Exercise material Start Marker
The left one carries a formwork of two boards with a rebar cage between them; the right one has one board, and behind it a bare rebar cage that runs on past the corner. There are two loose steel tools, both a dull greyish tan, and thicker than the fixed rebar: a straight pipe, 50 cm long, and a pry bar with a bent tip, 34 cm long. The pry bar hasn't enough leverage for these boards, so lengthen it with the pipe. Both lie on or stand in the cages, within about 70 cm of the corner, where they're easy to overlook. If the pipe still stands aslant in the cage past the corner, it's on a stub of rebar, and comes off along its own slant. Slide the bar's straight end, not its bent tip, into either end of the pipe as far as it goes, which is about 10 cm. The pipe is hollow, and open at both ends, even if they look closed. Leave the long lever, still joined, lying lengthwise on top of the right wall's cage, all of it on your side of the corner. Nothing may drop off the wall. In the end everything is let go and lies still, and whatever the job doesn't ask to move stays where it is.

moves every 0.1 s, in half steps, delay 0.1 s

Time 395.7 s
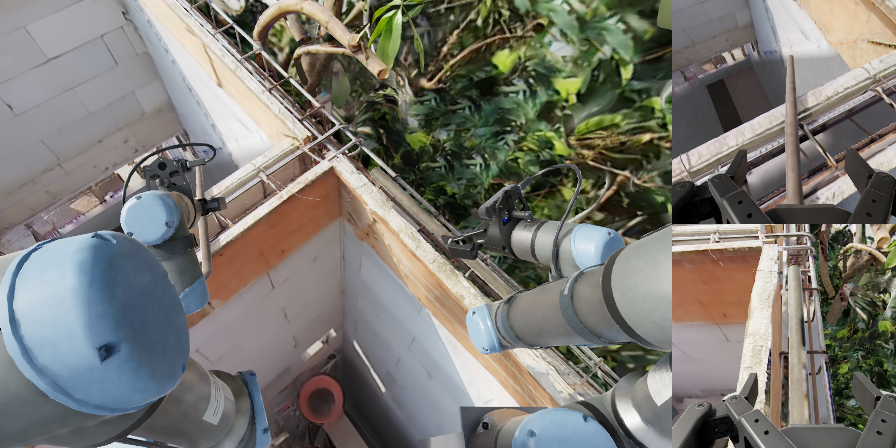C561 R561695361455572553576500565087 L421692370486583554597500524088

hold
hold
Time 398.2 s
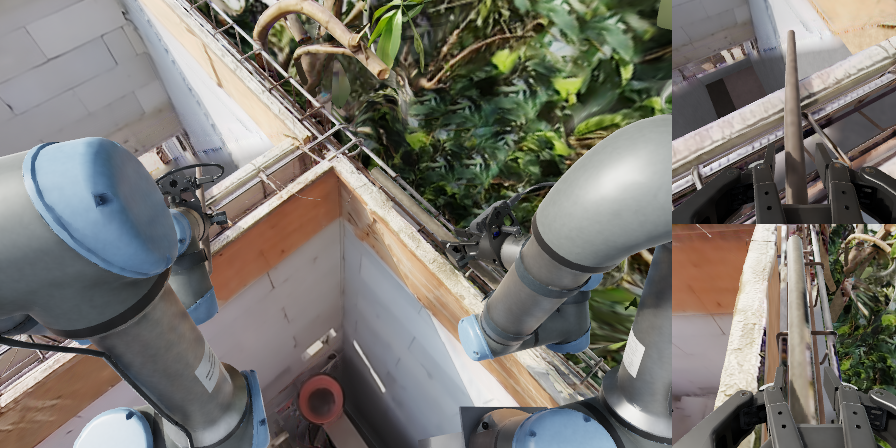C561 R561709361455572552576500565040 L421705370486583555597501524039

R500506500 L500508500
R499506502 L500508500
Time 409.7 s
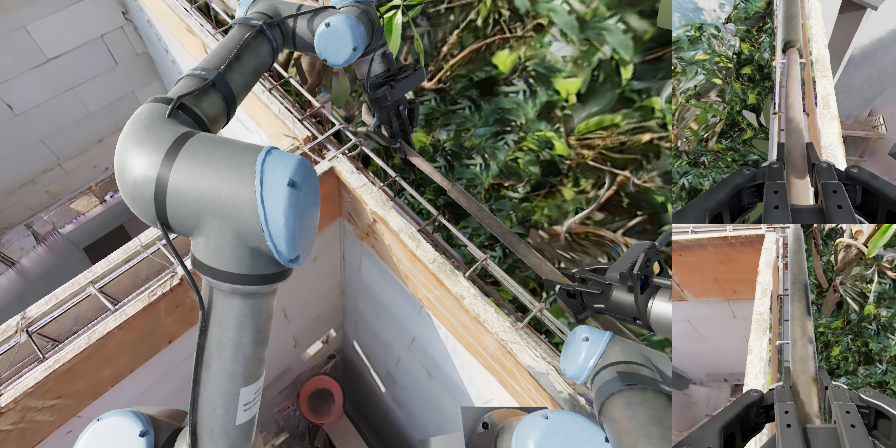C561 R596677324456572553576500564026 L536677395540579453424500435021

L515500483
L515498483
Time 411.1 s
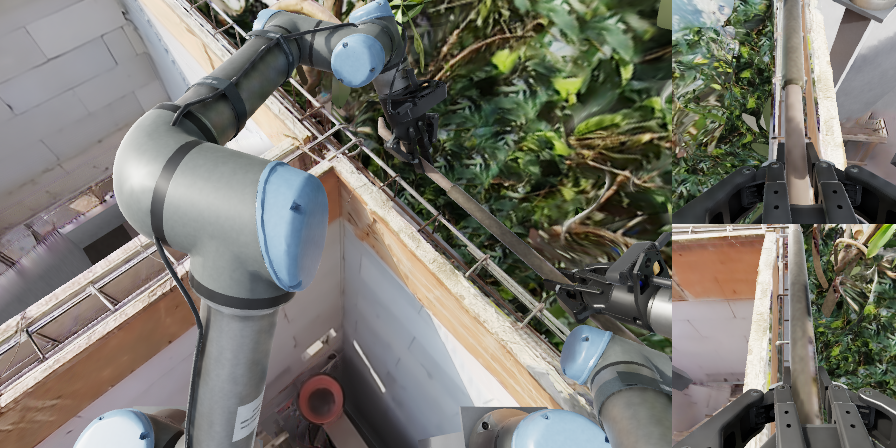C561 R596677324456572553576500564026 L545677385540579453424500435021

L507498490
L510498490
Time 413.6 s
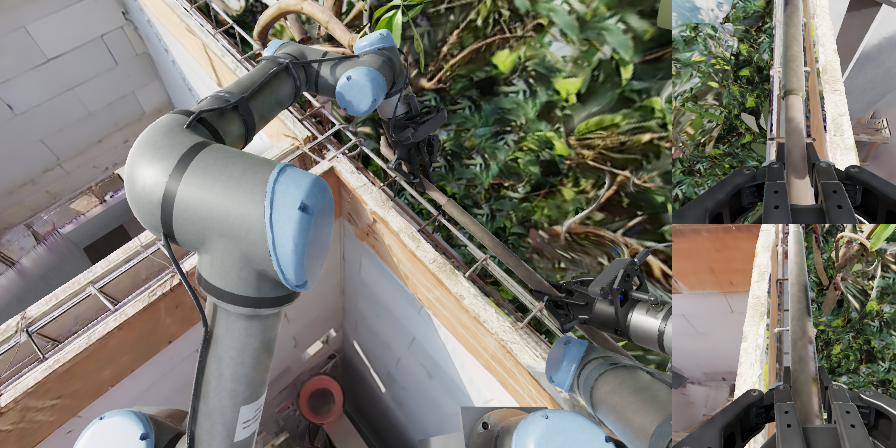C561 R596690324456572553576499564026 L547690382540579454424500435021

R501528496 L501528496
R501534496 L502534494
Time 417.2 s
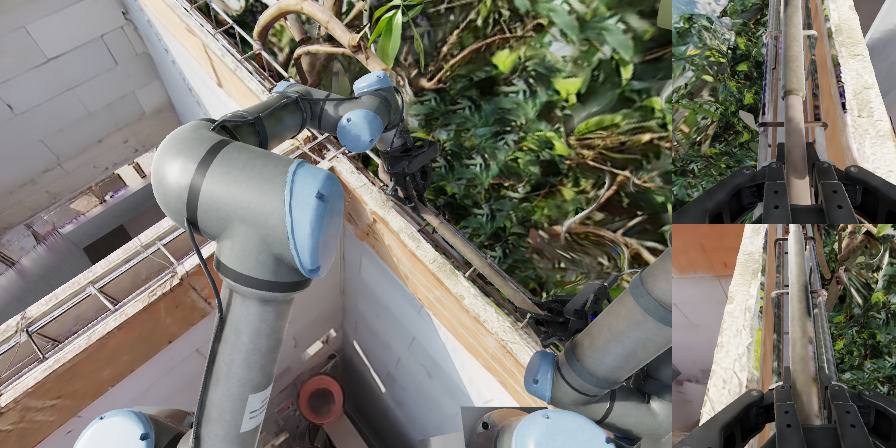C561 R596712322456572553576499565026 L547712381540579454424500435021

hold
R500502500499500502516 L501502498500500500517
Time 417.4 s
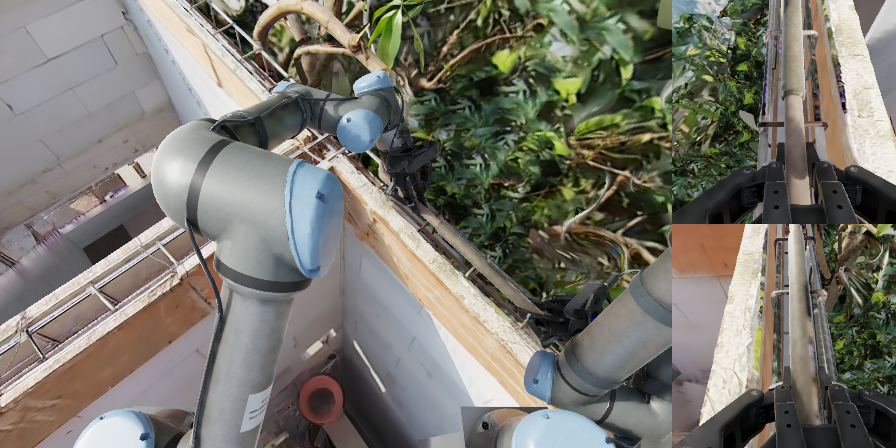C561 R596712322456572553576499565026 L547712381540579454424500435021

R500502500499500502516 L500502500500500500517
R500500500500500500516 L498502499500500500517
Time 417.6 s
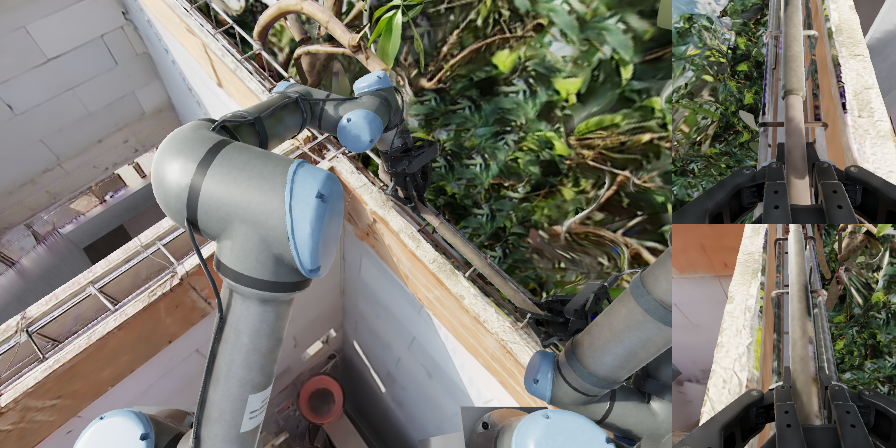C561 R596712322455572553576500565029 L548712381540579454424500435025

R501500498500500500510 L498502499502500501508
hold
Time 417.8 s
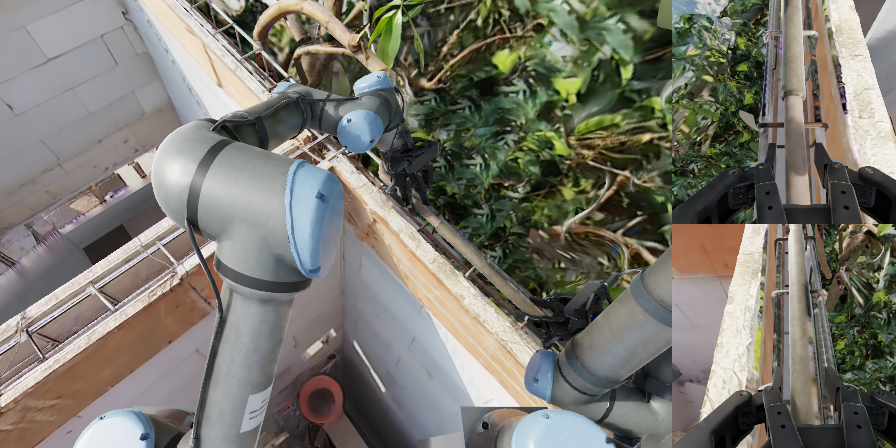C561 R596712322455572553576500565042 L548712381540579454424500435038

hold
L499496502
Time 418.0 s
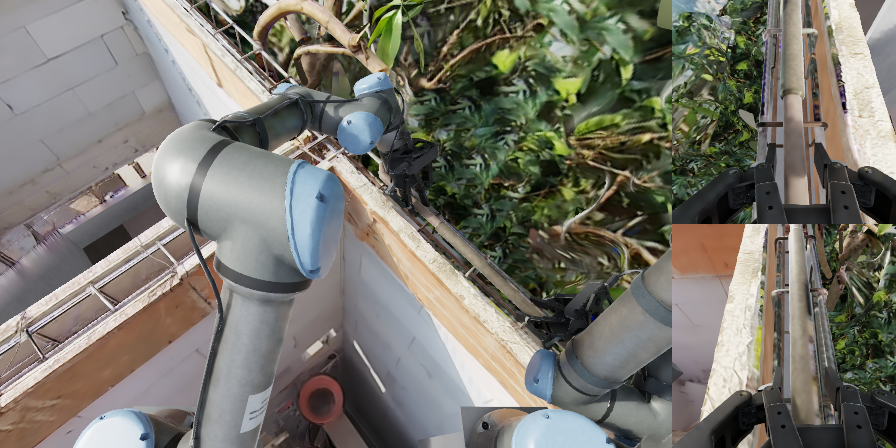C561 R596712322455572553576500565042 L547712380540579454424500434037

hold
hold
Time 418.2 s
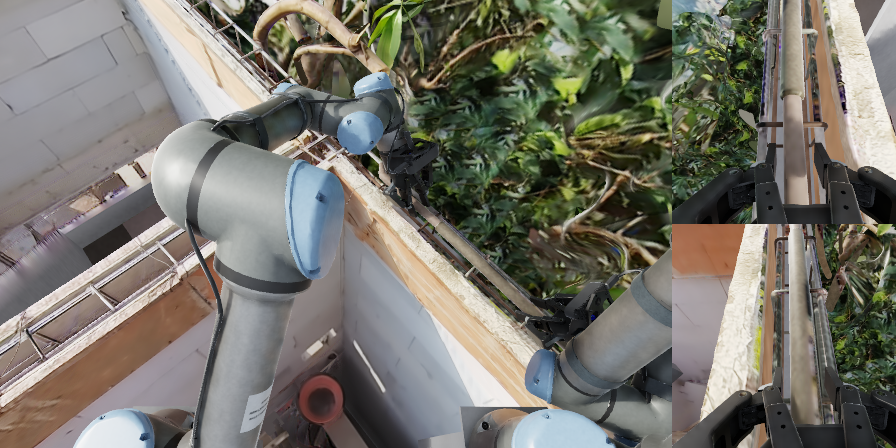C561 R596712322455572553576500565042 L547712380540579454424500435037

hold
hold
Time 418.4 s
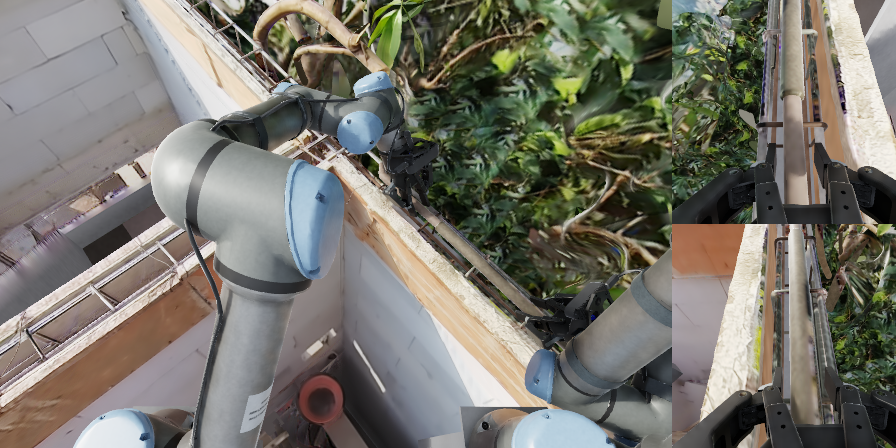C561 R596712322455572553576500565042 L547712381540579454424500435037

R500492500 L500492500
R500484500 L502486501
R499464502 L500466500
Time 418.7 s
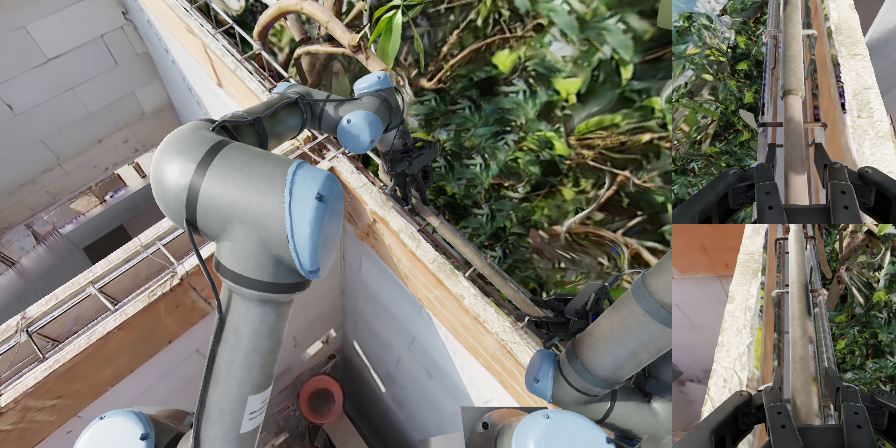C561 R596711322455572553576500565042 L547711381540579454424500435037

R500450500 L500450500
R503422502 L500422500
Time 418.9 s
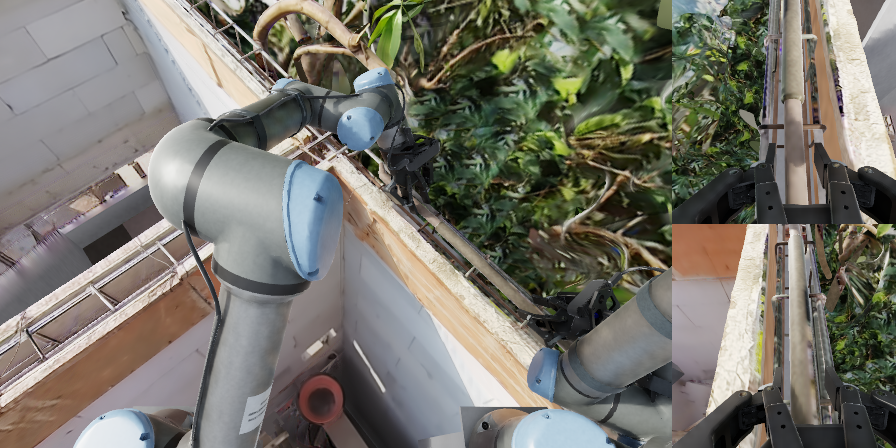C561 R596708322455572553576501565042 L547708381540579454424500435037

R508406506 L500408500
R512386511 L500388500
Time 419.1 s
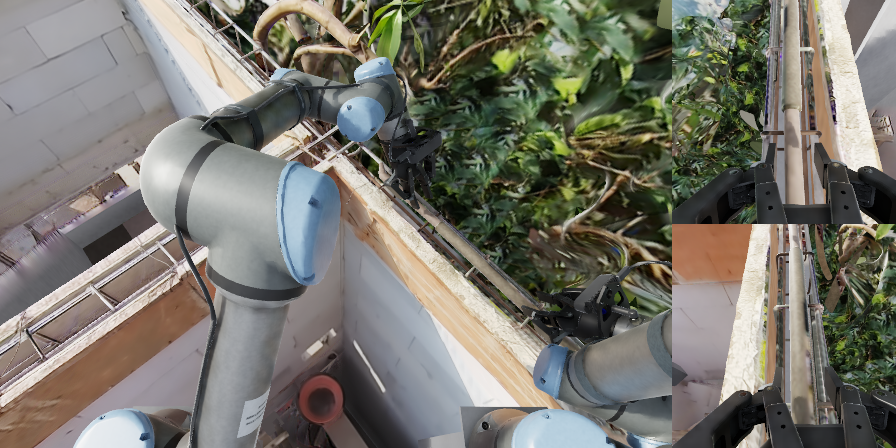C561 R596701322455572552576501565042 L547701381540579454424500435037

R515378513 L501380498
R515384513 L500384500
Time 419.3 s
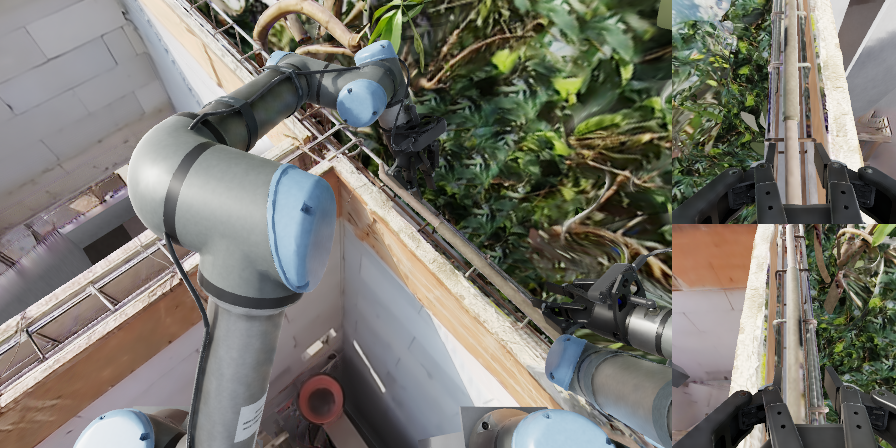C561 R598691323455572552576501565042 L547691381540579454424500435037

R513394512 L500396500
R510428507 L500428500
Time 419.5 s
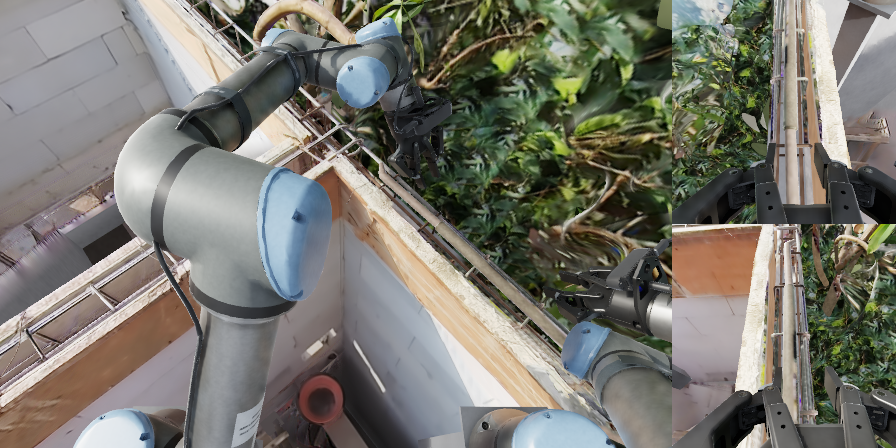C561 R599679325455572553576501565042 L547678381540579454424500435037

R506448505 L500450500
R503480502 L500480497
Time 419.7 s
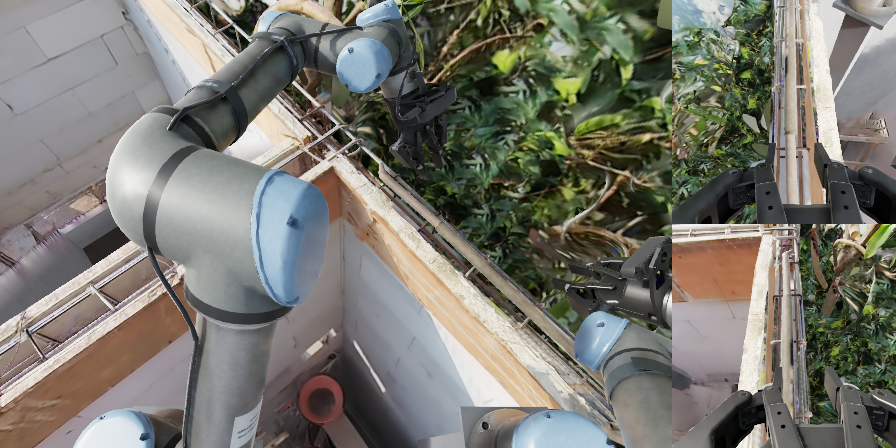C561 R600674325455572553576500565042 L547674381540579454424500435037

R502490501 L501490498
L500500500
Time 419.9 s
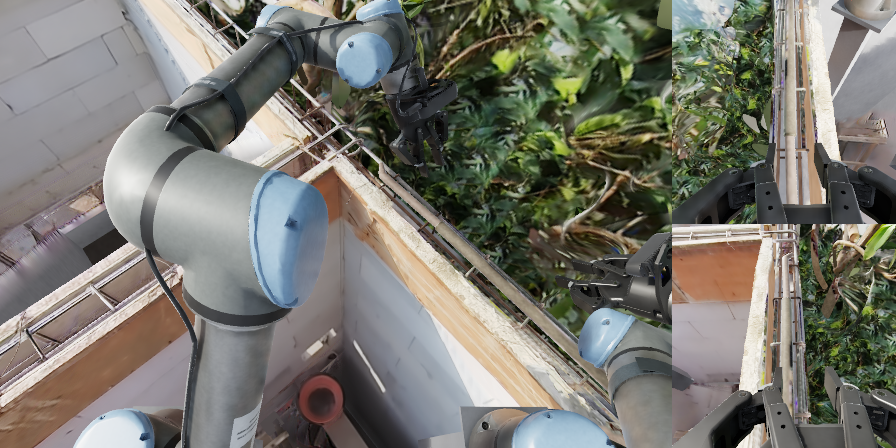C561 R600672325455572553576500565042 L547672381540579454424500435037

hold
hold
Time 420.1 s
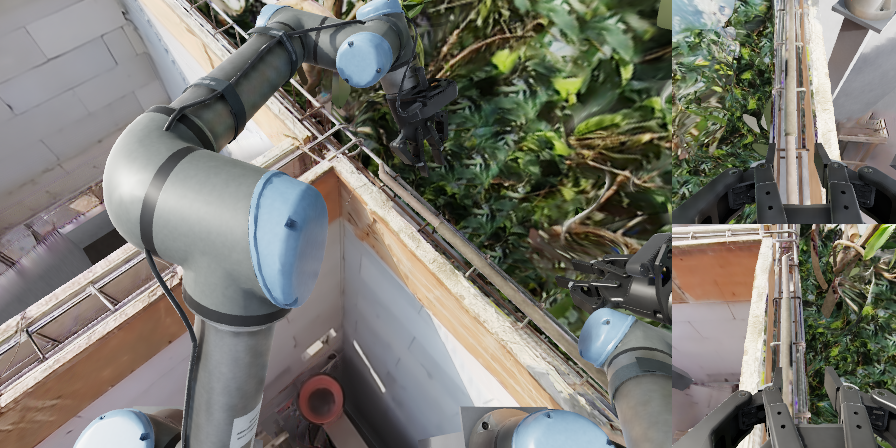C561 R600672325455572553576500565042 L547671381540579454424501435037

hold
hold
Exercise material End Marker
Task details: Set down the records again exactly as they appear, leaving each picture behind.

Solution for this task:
The left one carries a formwork of two boards with a rebar cage between them; the right one has one board, and behind it a bare rebar cage that runs on past the corner. There are two loose steel tools, both a dull greyish tan, and thicker than the fixed rebar: a straight pipe, 50 cm long, and a pry bar with a bent tip, 34 cm long. The pry bar hasn't enough leverage for these boards, so lengthen it with the pipe. Both lie on or stand in the cages, within about 70 cm of the corner, where they're easy to overlook. If the pipe still stands aslant in the cage past the corner, it's on a stub of rebar, and comes off along its own slant. Slide the bar's straight end, not its bent tip, into either end of the pipe as far as it goes, which is about 10 cm. The pipe is hollow, and open at both ends, even if they look closed. Leave the long lever, still joined, lying lengthwise on top of the right wall's cage, all of it on your side of the corner. Nothing may drop off the wall. In the end everything is let go and lies still, and whatever the job doesn't ask to move stays where it is.

moves every 0.1 s, in half steps, delay 0.1 s

Time 395.7 s
C561 R561695361455572553576500565087 L421692370486583554597500524088

hold
hold
Time 398.2 s
C561 R561709361455572552576500565040 L421705370486583555597501524039

R500506500 L500508500
R499506502 L500508500
Time 409.7 s
C561 R596677324456572553576500564026 L536677395540579453424500435021

L515500483
L515498483
Time 411.1 s
C561 R596677324456572553576500564026 L545677385540579453424500435021

L507498490
L510498490
Time 413.6 s
C561 R596690324456572553576499564026 L547690382540579454424500435021

R501528496 L501528496
R501534496 L502534494
Time 417.2 s
C561 R596712322456572553576499565026 L547712381540579454424500435021

hold
R500502500499500502516 L501502498500500500517
Time 417.4 s
C561 R596712322456572553576499565026 L547712381540579454424500435021

R500502500499500502516 L500502500500500500517
R500500500500500500516 L498502499500500500517
Time 417.6 s
C561 R596712322455572553576500565029 L548712381540579454424500435025

R501500498500500500510 L498502499502500501508
hold
Time 417.8 s
C561 R596712322455572553576500565042 L548712381540579454424500435038

hold
L499496502
Time 418.0 s
C561 R596712322455572553576500565042 L547712380540579454424500434037

hold
hold
Time 418.2 s
C561 R596712322455572553576500565042 L547712380540579454424500435037

hold
hold
Time 418.4 s
C561 R596712322455572553576500565042 L547712381540579454424500435037

R500492500 L500492500
R500484500 L502486501
R499464502 L500466500
Time 418.7 s
C561 R596711322455572553576500565042 L547711381540579454424500435037

R500450500 L500450500
R503422502 L500422500
Time 418.9 s
C561 R596708322455572553576501565042 L547708381540579454424500435037

R508406506 L500408500
R512386511 L500388500
Time 419.1 s
C561 R596701322455572552576501565042 L547701381540579454424500435037

R515378513 L501380498
R515384513 L500384500
Time 419.3 s
C561 R598691323455572552576501565042 L547691381540579454424500435037

R513394512 L500396500
R510428507 L500428500
Time 419.5 s
C561 R599679325455572553576501565042 L547678381540579454424500435037

R506448505 L500450500
R503480502 L500480497
Time 419.7 s
C561 R600674325455572553576500565042 L547674381540579454424500435037

R502490501 L501490498
L500500500
Time 419.9 s
C561 R600672325455572553576500565042 L547672381540579454424500435037

hold
hold
Time 420.1 s
C561 R600672325455572553576500565042 L547671381540579454424501435037

hold
hold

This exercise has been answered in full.